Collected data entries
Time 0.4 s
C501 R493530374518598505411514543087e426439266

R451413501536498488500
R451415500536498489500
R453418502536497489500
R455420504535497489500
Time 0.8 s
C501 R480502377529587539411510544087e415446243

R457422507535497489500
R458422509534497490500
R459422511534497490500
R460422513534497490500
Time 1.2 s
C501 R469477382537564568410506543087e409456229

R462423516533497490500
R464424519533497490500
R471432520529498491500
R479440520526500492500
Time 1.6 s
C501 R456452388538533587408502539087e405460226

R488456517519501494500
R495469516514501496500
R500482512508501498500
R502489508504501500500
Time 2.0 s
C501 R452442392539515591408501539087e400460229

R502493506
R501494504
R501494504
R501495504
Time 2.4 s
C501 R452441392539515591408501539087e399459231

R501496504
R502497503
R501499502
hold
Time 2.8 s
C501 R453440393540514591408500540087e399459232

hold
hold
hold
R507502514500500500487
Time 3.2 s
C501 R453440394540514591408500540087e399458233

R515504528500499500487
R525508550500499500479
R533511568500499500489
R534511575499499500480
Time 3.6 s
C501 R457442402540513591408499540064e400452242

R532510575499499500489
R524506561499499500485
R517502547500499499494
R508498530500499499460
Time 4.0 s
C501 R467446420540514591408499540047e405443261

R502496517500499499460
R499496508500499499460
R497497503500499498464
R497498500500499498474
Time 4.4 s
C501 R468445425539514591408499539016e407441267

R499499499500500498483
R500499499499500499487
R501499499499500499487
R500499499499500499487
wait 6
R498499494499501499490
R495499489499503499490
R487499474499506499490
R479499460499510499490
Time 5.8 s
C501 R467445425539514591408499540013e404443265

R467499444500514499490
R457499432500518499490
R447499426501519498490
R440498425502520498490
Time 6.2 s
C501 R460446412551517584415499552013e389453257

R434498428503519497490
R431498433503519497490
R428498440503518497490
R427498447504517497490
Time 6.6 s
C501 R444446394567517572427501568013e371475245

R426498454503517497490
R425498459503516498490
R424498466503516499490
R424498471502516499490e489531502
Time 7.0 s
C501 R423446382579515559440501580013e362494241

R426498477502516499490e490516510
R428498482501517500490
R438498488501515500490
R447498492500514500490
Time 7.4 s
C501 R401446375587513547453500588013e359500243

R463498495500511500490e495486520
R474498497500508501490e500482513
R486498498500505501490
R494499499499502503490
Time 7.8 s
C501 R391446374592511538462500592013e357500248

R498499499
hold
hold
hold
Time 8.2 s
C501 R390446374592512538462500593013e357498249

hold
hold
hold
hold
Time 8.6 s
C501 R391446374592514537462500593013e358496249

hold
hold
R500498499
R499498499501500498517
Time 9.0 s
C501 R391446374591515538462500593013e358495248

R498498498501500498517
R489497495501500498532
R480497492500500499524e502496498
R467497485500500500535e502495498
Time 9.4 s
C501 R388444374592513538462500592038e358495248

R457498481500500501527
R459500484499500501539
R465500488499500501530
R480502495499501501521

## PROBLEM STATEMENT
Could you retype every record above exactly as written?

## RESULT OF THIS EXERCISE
Time 0.4 s
C501 R493530374518598505411514543087e426439266

R451413501536498488500
R451415500536498489500
R453418502536497489500
R455420504535497489500
Time 0.8 s
C501 R480502377529587539411510544087e415446243

R457422507535497489500
R458422509534497490500
R459422511534497490500
R460422513534497490500
Time 1.2 s
C501 R469477382537564568410506543087e409456229

R462423516533497490500
R464424519533497490500
R471432520529498491500
R479440520526500492500
Time 1.6 s
C501 R456452388538533587408502539087e405460226

R488456517519501494500
R495469516514501496500
R500482512508501498500
R502489508504501500500
Time 2.0 s
C501 R452442392539515591408501539087e400460229

R502493506
R501494504
R501494504
R501495504
Time 2.4 s
C501 R452441392539515591408501539087e399459231

R501496504
R502497503
R501499502
hold
Time 2.8 s
C501 R453440393540514591408500540087e399459232

hold
hold
hold
R507502514500500500487
Time 3.2 s
C501 R453440394540514591408500540087e399458233

R515504528500499500487
R525508550500499500479
R533511568500499500489
R534511575499499500480
Time 3.6 s
C501 R457442402540513591408499540064e400452242

R532510575499499500489
R524506561499499500485
R517502547500499499494
R508498530500499499460
Time 4.0 s
C501 R467446420540514591408499540047e405443261

R502496517500499499460
R499496508500499499460
R497497503500499498464
R497498500500499498474
Time 4.4 s
C501 R468445425539514591408499539016e407441267

R499499499500500498483
R500499499499500499487
R501499499499500499487
R500499499499500499487
wait 6
R498499494499501499490
R495499489499503499490
R487499474499506499490
R479499460499510499490
Time 5.8 s
C501 R467445425539514591408499540013e404443265

R467499444500514499490
R457499432500518499490
R447499426501519498490
R440498425502520498490
Time 6.2 s
C501 R460446412551517584415499552013e389453257

R434498428503519497490
R431498433503519497490
R428498440503518497490
R427498447504517497490
Time 6.6 s
C501 R444446394567517572427501568013e371475245

R426498454503517497490
R425498459503516498490
R424498466503516499490
R424498471502516499490e489531502
Time 7.0 s
C501 R423446382579515559440501580013e362494241

R426498477502516499490e490516510
R428498482501517500490
R438498488501515500490
R447498492500514500490
Time 7.4 s
C501 R401446375587513547453500588013e359500243

R463498495500511500490e495486520
R474498497500508501490e500482513
R486498498500505501490
R494499499499502503490
Time 7.8 s
C501 R391446374592511538462500592013e357500248

R498499499
hold
hold
hold
Time 8.2 s
C501 R390446374592512538462500593013e357498249

hold
hold
hold
hold
Time 8.6 s
C501 R391446374592514537462500593013e358496249

hold
hold
R500498499
R499498499501500498517
Time 9.0 s
C501 R391446374591515538462500593013e358495248

R498498498501500498517
R489497495501500498532
R480497492500500499524e502496498
R467497485500500500535e502495498
Time 9.4 s
C501 R388444374592513538462500592038e358495248

R457498481500500501527
R459500484499500501539
R465500488499500501530
R480502495499501501521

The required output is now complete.